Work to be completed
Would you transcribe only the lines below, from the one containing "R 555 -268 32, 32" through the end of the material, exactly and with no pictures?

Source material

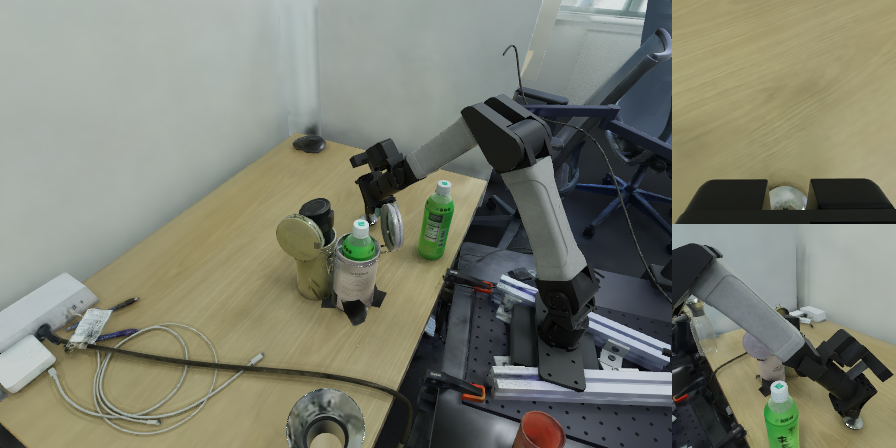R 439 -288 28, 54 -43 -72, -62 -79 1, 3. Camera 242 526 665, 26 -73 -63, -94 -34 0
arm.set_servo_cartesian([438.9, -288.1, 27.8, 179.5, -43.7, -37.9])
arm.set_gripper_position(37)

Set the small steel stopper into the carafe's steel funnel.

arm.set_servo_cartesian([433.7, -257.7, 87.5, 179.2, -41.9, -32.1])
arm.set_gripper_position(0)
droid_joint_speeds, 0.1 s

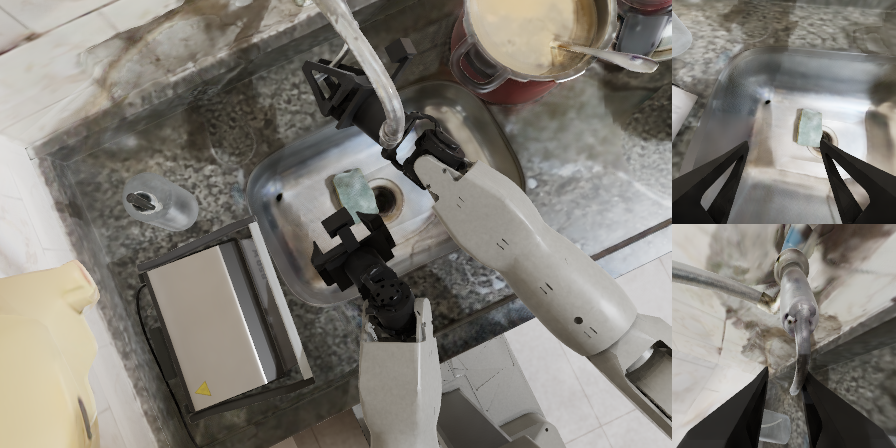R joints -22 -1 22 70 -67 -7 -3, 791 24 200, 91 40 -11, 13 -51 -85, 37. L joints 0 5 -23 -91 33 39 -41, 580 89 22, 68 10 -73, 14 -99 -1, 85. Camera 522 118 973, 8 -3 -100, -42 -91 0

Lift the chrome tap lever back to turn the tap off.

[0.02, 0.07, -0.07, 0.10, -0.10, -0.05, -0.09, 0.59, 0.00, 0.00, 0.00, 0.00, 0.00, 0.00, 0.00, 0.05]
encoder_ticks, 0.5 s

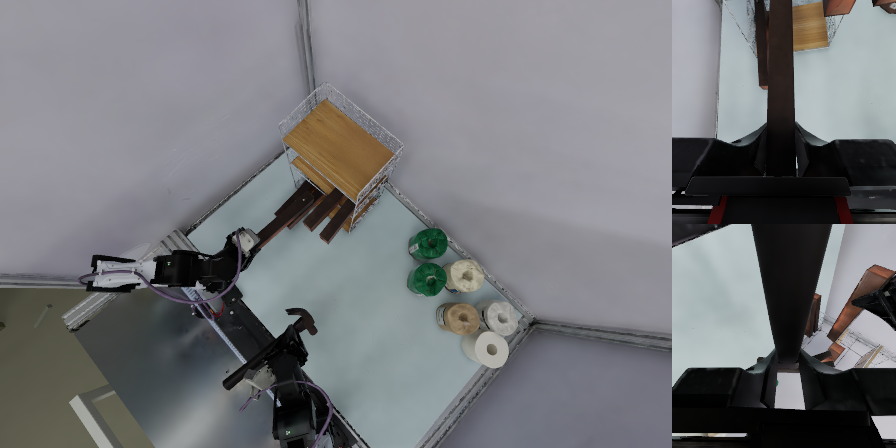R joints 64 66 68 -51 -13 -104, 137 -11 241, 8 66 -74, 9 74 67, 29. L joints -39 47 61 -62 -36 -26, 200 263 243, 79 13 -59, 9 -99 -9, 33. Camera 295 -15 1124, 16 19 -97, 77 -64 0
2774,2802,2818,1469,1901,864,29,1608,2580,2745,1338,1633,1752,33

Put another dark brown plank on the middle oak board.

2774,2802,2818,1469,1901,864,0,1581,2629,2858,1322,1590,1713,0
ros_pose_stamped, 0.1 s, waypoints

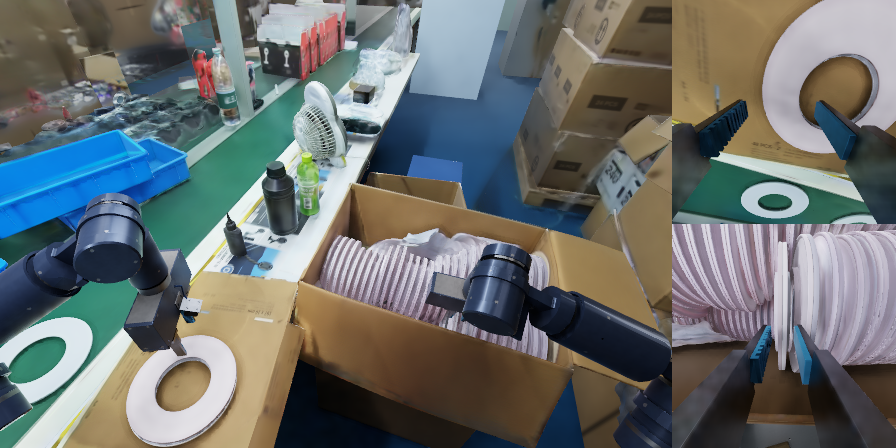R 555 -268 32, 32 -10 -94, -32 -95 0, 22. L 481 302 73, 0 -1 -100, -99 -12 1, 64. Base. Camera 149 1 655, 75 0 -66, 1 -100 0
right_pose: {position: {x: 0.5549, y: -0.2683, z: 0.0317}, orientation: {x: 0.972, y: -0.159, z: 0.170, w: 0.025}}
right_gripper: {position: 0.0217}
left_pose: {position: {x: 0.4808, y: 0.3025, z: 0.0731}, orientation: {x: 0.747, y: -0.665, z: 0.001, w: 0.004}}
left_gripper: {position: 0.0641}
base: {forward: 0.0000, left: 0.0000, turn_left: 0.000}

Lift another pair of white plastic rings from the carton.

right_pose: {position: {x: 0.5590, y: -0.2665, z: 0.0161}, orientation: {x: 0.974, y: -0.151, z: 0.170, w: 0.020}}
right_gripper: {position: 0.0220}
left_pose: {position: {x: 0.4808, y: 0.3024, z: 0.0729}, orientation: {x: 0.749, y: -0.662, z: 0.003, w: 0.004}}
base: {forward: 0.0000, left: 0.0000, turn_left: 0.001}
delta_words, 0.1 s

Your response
R 555 -268 32, 32 -10 -94, -32 -95 0, 22. L 481 302 73, 0 -1 -100, -99 -12 1, 64. Base. Camera 149 1 655, 75 0 -66, 1 -100 0
right_pose: {position: {x: 0.5549, y: -0.2683, z: 0.0317}, orientation: {x: 0.972, y: -0.159, z: 0.170, w: 0.025}}
right_gripper: {position: 0.0217}
left_pose: {position: {x: 0.4808, y: 0.3025, z: 0.0731}, orientation: {x: 0.747, y: -0.665, z: 0.001, w: 0.004}}
left_gripper: {position: 0.0641}
base: {forward: 0.0000, left: 0.0000, turn_left: 0.000}

Lift another pair of white plastic rings from the carton.

right_pose: {position: {x: 0.5590, y: -0.2665, z: 0.0161}, orientation: {x: 0.974, y: -0.151, z: 0.170, w: 0.020}}
right_gripper: {position: 0.0220}
left_pose: {position: {x: 0.4808, y: 0.3024, z: 0.0729}, orientation: {x: 0.749, y: -0.662, z: 0.003, w: 0.004}}
base: {forward: 0.0000, left: 0.0000, turn_left: 0.001}
delta_words, 0.1 s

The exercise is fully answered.